Below, we have adapted the repository from the TempCompass repository for our experiments with Video-LLaVA:
To begin with, clone this repository and install some packages:
git clone https://https://github.com/Emmakast/Modification-on-Video-LLaVA.git
cd Modification-on-Video-LLaVA
pip install -r requirements.txt
1. Task Instructions
The task instructions can be found in questions/
.
Task Instruction Generation Procedure
-
Generate Multi-Choice QA instructions (
question_gen.py
). -
Manually validate quality and rectify.
-
Generate task instructions for Yes/No QA (
question_gen_yes_no.py
), Caption Matching (question_gen_caption_match.py
) and Caption Generation (question_gen_captioning.py
), based on manually rectified Multi-Choice QA instructions. -
Manually validate quality and rectify.
2. Videos
All the processed videos can be downloaded from google drive or huggingface.
As an alternative, you can also download the raw videos and process them yourself
Run the following commands. The videos will be saved to videos/
.
cd utils
python download_video.py # Download raw videos
python process_videos.py # Construct conflicting videos
Note: If you encounter a MoviePy error
when running the processing script, please refer to this issue.
We use Video-LLaVA to illustrate how to conduct MLLM inference on the benchmark.
1. Video-LLaVA
Enter run_video_llava
and install the environment as instructed.
Then run the following commands. The prediction results will be saved to predictions/video-llava/<task_type>
.
# select <task_type> from multi-choice, yes_no, caption_matching, (captioning)
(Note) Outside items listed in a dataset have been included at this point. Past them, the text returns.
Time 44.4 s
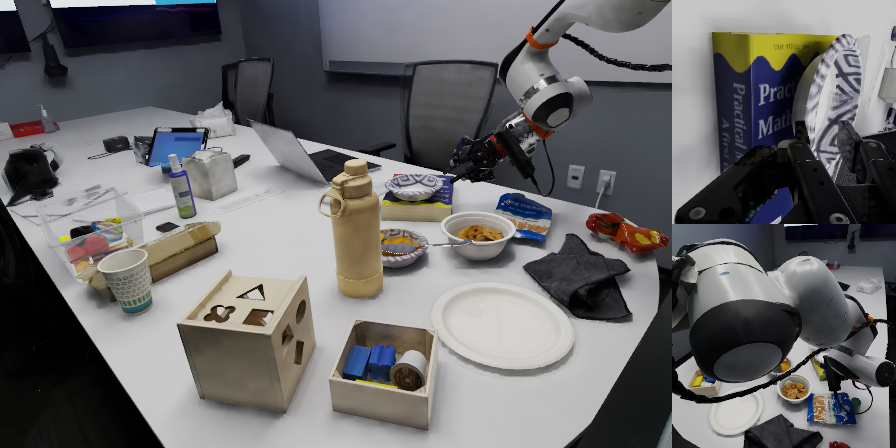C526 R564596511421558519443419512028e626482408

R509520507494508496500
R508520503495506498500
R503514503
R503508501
python inference_dataset.py --task_type <task_type>
If you want to do inference with our modifications, you can run the following command:
# select <task_type> from multi-choice, yes_no, caption_matching
# and <modification> from prompt, timestamps, framesampling, fs_gradient, blackframes
python inference_dataset_<modification>.py --task_type <task_type>
After obtaining the MLLM predictions, run the following commands to conduct automatic evaluation.
-
Multi-Choice QA
python eval_multi_choice.py --video_llm video-llava --disable_llm
-
Yes/No QA
python eval_yes_no.py --video_llm video-llava --disable_llm
-
Caption Matching
python eval_caption_matching.py --video_llm video-llava --disable_llm
-
Caption Generation (NOTE: this method needs an API key for an LLM, which we haven't used)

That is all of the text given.